Juan Intan Kanggrawan
Redaksi Bahasa PILLAR

Referensi:
http://www.ligonier.org/learn/articles/sabbath-rest/
https://www.youtube.com/watch?v=v9AcS6dAEpQ – The Longing for Home
http://www.desiringgod.org/sermons/remember-the-sabbath-day-to-keep-it-holy
http://www.ccel.org/ccel/augustine/confess.ii.i.html

Endnotes:
[1] Dr. Tim Keller beberapa kali menggunakan contoh ini untuk mendorong pendengar dalam melakukan refleksi mengenai ilah-ilah apa yang sangat mungkin bercokol dan melekat dalam hati yang terdalam. Ilah-ilah ini justru bukanlah sesuatu yang buruk/menyeramkan. Melainkan sesuatu yang baik dan indah, namun memiliki potensi besar untuk menggantikan posisi Tuhan. Misalnya relasi keluarga yang begitu harmonis juga sangat mungkin menggantikan posisi Tuhan sebagai yang terutama dalam hidup manusia.
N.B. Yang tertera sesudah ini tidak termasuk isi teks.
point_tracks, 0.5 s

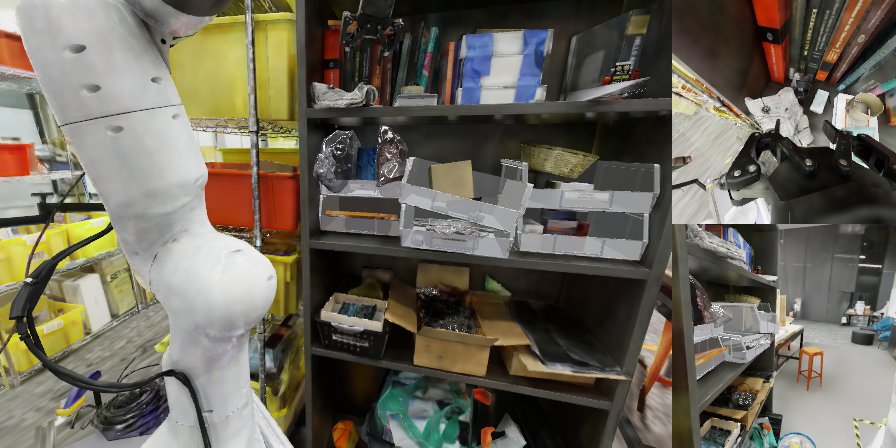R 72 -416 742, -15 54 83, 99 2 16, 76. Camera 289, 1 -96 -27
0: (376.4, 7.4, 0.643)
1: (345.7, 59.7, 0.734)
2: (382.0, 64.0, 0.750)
[2] Pembaca bisa membandingkan hal ini dengan kisah orang kaya yang bodoh yang tertulis dalam Injil Lukas 12:13-21. Dalam kondisi sekarang, sangat banyak instabilitas yang terjadi dan membuat perubahan dahsyat dalam waktu yang singkat. Mulai dari krisis ekonomi global, wabah H1N1, wabah ebola, serangan-serangan kaum ekstremis, dan lain-lain.
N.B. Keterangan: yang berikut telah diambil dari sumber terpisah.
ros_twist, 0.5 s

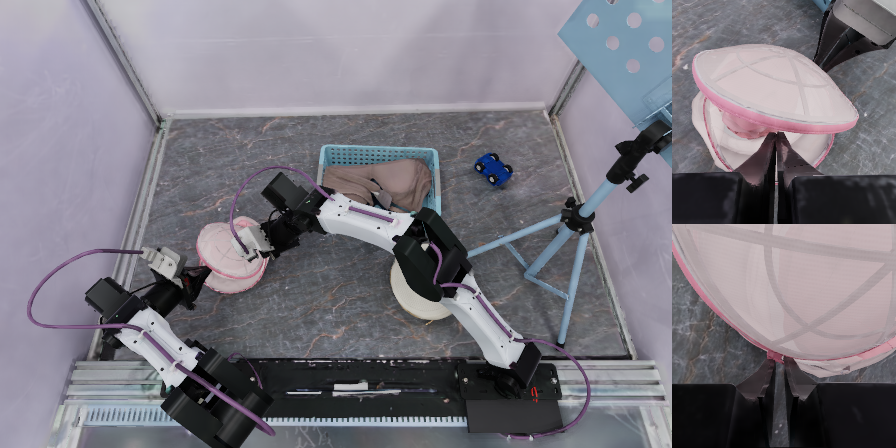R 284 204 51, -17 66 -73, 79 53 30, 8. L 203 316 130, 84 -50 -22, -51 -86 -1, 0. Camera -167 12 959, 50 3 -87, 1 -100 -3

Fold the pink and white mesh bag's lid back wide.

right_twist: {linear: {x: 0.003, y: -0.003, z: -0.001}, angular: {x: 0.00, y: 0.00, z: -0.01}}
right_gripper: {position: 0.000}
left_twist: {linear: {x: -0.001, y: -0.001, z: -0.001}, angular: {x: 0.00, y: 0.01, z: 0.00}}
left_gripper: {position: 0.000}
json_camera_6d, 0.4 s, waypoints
[3] Dalam pasal-pasal awal, Pengkhotbah mengeksplorasi dan membandingkan berbagai hal. Mulai dari pengetahuan, hikmat, pekerjaan-pekerjaan besar, hidangan-hidangan, pelayan-pelayan, dan harta benda yang berharga. Namun dalam akhir pasal 2, ia menyatakan bahwa hal-hal tersebut adalah kesia-siaan, bagaikan menjaring angin, dan hari-harinya penuh dengan kesukaran dan dukacita.
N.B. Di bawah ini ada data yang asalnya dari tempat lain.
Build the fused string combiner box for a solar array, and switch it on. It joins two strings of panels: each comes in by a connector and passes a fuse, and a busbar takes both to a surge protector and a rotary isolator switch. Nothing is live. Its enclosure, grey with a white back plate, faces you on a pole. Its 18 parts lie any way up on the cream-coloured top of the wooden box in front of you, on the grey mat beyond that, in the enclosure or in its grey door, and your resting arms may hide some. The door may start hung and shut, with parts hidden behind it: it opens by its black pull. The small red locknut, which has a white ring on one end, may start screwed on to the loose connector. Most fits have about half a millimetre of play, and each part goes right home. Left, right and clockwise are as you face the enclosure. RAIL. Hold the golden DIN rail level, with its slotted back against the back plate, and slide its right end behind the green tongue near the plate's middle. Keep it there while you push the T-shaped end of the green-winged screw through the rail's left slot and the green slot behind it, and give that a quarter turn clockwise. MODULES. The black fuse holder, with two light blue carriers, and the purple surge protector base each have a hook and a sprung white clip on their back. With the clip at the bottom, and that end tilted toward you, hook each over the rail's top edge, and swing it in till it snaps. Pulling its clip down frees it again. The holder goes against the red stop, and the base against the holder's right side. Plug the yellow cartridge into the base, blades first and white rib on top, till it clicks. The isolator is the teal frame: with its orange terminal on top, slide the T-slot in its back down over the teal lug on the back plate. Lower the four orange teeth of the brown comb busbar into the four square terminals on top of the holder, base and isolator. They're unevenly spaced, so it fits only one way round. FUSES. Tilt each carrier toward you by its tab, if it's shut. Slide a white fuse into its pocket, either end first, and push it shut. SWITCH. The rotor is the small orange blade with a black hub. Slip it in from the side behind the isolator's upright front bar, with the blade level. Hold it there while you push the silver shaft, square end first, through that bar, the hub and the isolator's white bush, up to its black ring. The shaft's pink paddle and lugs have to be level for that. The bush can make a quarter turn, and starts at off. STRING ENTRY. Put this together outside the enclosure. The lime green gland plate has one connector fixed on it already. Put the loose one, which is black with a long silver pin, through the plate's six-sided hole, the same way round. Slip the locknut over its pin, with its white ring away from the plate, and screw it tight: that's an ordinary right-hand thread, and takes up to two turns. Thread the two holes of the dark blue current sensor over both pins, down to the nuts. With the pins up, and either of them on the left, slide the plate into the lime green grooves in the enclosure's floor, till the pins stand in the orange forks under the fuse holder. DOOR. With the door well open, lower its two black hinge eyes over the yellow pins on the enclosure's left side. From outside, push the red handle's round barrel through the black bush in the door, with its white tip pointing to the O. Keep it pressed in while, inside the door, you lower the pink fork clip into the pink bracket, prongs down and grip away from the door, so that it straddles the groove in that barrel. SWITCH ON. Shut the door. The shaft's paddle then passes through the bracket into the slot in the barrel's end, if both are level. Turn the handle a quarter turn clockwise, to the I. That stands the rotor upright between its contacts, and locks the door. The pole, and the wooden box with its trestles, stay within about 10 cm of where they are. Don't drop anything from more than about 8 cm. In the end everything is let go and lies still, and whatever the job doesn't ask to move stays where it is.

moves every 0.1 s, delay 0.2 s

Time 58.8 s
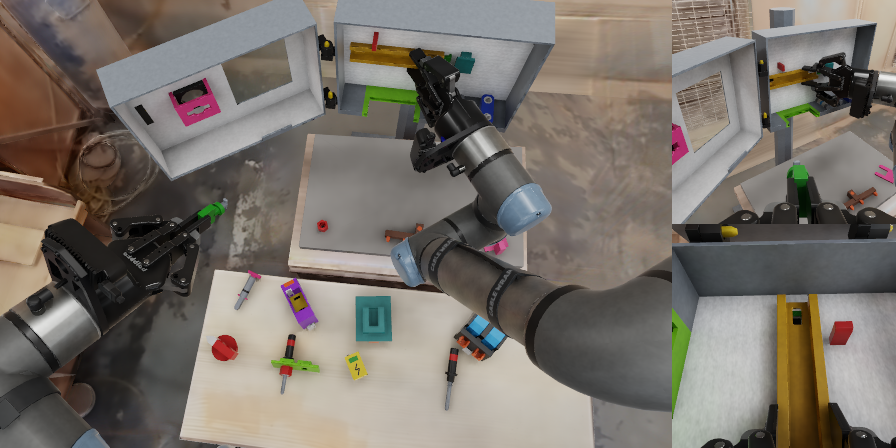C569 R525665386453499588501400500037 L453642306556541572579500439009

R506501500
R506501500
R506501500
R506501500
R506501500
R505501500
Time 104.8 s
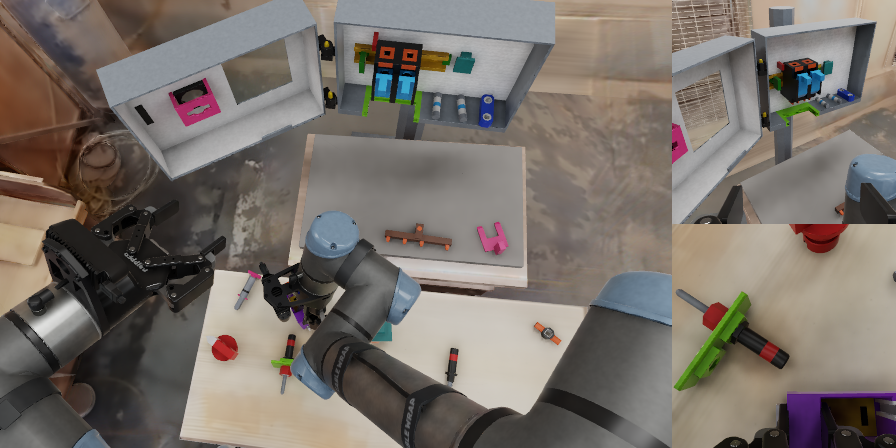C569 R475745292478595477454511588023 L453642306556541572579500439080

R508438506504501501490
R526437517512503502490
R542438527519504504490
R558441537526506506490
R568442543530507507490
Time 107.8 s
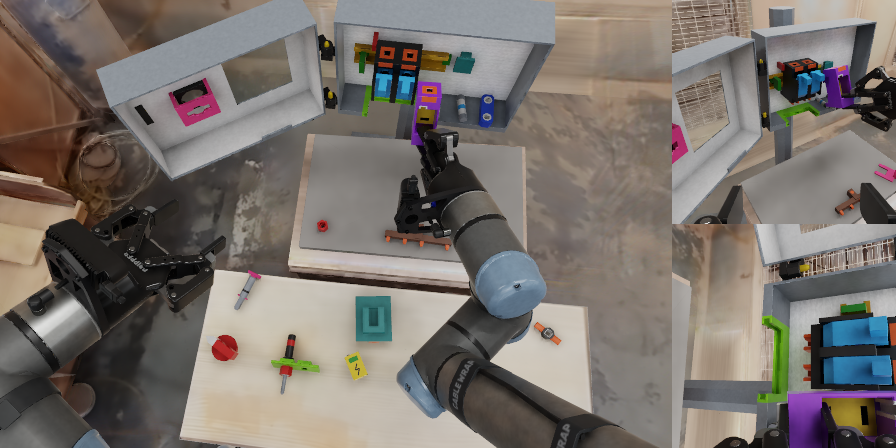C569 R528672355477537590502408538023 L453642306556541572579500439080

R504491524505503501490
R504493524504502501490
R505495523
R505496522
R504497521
[4] Dalam kondisi sukacita sebesar seperti apa pun, manusia tahu bahwa hal tersebut tidak akan berlangsung terus-menerus. Sukacita tersebut akan berakhir, dan dukacita/kemalangan akan datang kembali.
[5] Hal ini tidak berlaku bagi orang-orang pilihan saja. Seluruh umat manusia, bahkan yang menentang Tuhan, juga memiliki kerinduan seperti ini.
[6] C. S. Lewis membuat pernyataan yang menarik. Walaupun rasa lapar tidak menjamin bahwa kita akan segera mendapatkan makanan, rasa lapar itu setidaknya membuktikan bahwa ada sesuatu yang bernama makanan. Walau kerinduan akan Eden tidak menjamin bahwa manusia akan segera kembali ke Taman Eden, namun kerinduan tersebut membuktikan bahwa ada sesuatu yang lebih superior dibandingkan dunia materi/fisik semata. Ada realitas Taman Eden yang manusia nantikan, yang sanggup memuaskan lapar dan dahaga manusia akan realitas tersebut.
[7] Alkitab memberikan paradoks yang menarik antara dua hal. Pertama, kita mengerti bahwa dunia ini adalah dunia yang Tuhan ciptakan. Dan bahkan dalam dunia berdosa pun, masih ada cicipan kebaikan Tuhan dalam tatanan anugerah umum. Maka ada lagu yang berjudul This is My Father’s World. Kedua, kita juga sadar bahwa dunia ini bukanlah tempat perteduhan abadi kita. Kita hanyalah musafir/pengembara selama berada di dunia. Maka ada lagu lain yang berjudul This World is not My Home.
[8] Ketika menulis kalimat ini, saya teringat suatu khotbah yang memberikan satu teguran. Sering kali kita sembarangan atau dengan gampang menyebutkan bahwa Yesuslah jawaban, tanpa terlebih dahulu menggumulkan kompleksitas dan kedalaman masalah/pertanyaan yang ada. Kita seharusnya benar-benar mengerti dan mendalami terlebih dahulu pergumulan tersebut, baru kemudian memproklamasikan Kristus sebagai jawaban. Dengan demikian, dapat dengan jelas terlihat relevansi dan keterkaitan akan pribadi Kristus yang adalah jawaban sesungguhnya dari problem tersebut.
[9] Minimal kita bisa melihat dalam kasus di Yohanes 6, seolah-olah banyak orang mengikuti Yesus. Mereka tidak mampu menerima perkataan keras Yesus (makan daging-Ku dan minum darah-Ku) sehingga akhirnya meninggalkan Dia. Juga dalam Yohanes 10 di mana orang banyak yang seolah mengikuti dan mendengarkan Yesus, padahal tidak sungguh-sungguh mengenal Dia sebagai Gembala yang Baik.
[10] Hal ini tercatat dengan jelas dalam Yohanes 7:5.
[11] Matius 13:53-58.
[12] Bandingkan dengan Imamat 16:10, di mana ada kambing jantan yang kena undi bagi Azazel. Kambing ini menjadi lambang dari penanggungan kutukan, kenajisan, dan keterasingan. Pada akhirnya kambing ini harus dilepaskan ke padang gurun dalam keterasingan total.
[13] Yohanes 14:1-4.
[14] St. Augustine, The Confessions, Book 1 Chapter 1: “Thou awakest us to delight in Thy praise; for Thou madest us for Thyself, and our heart is restless, until it repose in Thee.”